Primary hyperoxaluria type III—a model for studying perturbations in glyoxylate metabolism

Abstract

Perturbations in glyoxylate metabolism lead to the accumulation of oxalate and give rise to primary hyperoxalurias, recessive disorders characterized by kidney stone disease. Loss-of-function mutations in HOGA1 (formerly DHDPSL) are responsible for primary hyperoxaluria type III. HOGA1 is a mitochondrial 4-hydroxy-2-oxoglutarate aldolase catalyzing the fourth step in the hydroxyproline pathway. We investigated hydroxyproline metabolites in the urine of patients with primary hyperoxaluria type III using gas chromatography-mass spectroscopy. Significant increases in concentrations of 4-hydroxy-2-oxoglutarate and its precursor and derivative 4-hydroxyglutamate and 2,4-dihydroxyglutarate, respectively, were found in all patients as compared to carriers of the corresponding mutations or healthy controls. Despite a functional block in the conversion of hydroxyproline to glyoxylate--the immediate precursor of oxalate--the production of oxalate increases. To explain this apparent contradiction, we propose a model of glyoxylate compartmentalization in which cellular glyoxylate is normally prevented from contact with the cytosol where it can be oxidized to oxalate.
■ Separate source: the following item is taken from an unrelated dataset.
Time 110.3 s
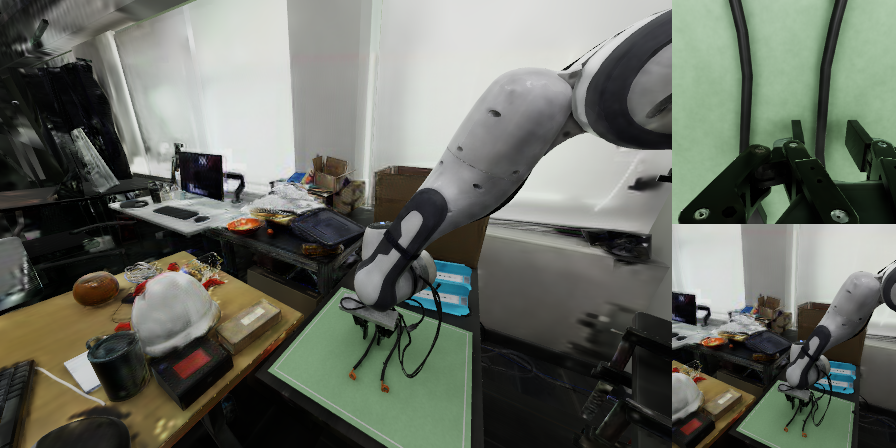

We propose that HOGA1 deficiency results in the accumulation of 4-hydroxy-2-oxoglutarate in the mitochondria and its transport into the cytosol where it is converted to glyoxylate by a different cytosolic aldolase. In human hepatocyte cell lines, we detected a cytosolic 4-hydroxy-2-oxoglutarate aldolase activity not due to HOGA1. These studies provide a diagnostic tool for primary hyperoxaluria type III and shed light on glyoxylate metabolism and the pathogenesis of primary hyperoxalurias.